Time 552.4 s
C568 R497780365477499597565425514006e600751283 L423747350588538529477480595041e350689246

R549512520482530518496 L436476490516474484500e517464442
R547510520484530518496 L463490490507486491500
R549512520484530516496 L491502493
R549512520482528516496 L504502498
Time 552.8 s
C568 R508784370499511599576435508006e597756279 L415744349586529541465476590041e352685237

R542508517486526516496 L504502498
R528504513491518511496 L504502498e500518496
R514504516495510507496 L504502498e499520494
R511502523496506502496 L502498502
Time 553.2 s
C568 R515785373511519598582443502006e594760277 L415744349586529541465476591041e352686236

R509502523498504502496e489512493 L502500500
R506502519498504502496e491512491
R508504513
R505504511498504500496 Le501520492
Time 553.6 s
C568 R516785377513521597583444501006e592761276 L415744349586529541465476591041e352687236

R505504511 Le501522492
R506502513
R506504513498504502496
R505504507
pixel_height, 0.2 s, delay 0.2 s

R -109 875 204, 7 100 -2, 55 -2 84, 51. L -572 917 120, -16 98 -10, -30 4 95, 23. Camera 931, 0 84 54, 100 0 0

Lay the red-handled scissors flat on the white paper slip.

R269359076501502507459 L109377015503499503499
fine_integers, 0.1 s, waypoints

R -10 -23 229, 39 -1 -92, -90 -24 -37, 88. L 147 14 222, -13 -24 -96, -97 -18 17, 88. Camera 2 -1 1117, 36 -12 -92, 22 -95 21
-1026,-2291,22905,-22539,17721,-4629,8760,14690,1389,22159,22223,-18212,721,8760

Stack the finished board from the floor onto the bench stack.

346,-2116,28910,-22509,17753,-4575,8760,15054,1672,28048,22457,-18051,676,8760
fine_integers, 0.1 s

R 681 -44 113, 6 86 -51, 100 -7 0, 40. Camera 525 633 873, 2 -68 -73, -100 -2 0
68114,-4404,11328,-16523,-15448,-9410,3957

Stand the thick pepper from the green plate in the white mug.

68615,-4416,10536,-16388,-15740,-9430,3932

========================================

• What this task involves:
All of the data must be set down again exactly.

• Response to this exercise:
Time 552.4 s
C568 R497780365477499597565425514006e600751283 L423747350588538529477480595041e350689246

R549512520482530518496 L436476490516474484500e517464442
R547510520484530518496 L463490490507486491500
R549512520484530516496 L491502493
R549512520482528516496 L504502498
Time 552.8 s
C568 R508784370499511599576435508006e597756279 L415744349586529541465476590041e352685237

R542508517486526516496 L504502498
R528504513491518511496 L504502498e500518496
R514504516495510507496 L504502498e499520494
R511502523496506502496 L502498502
Time 553.2 s
C568 R515785373511519598582443502006e594760277 L415744349586529541465476591041e352686236

R509502523498504502496e489512493 L502500500
R506502519498504502496e491512491
R508504513
R505504511498504500496 Le501520492
Time 553.6 s
C568 R516785377513521597583444501006e592761276 L415744349586529541465476591041e352687236

R505504511 Le501522492
R506502513
R506504513498504502496
R505504507
pixel_height, 0.2 s, delay 0.2 s

R -109 875 204, 7 100 -2, 55 -2 84, 51. L -572 917 120, -16 98 -10, -30 4 95, 23. Camera 931, 0 84 54, 100 0 0

Lay the red-handled scissors flat on the white paper slip.

R269359076501502507459 L109377015503499503499
fine_integers, 0.1 s, waypoints

R -10 -23 229, 39 -1 -92, -90 -24 -37, 88. L 147 14 222, -13 -24 -96, -97 -18 17, 88. Camera 2 -1 1117, 36 -12 -92, 22 -95 21
-1026,-2291,22905,-22539,17721,-4629,8760,14690,1389,22159,22223,-18212,721,8760

Stack the finished board from the floor onto the bench stack.

346,-2116,28910,-22509,17753,-4575,8760,15054,1672,28048,22457,-18051,676,8760
fine_integers, 0.1 s

R 681 -44 113, 6 86 -51, 100 -7 0, 40. Camera 525 633 873, 2 -68 -73, -100 -2 0
68114,-4404,11328,-16523,-15448,-9410,3957

Stand the thick pepper from the green plate in the white mug.

68615,-4416,10536,-16388,-15740,-9430,3932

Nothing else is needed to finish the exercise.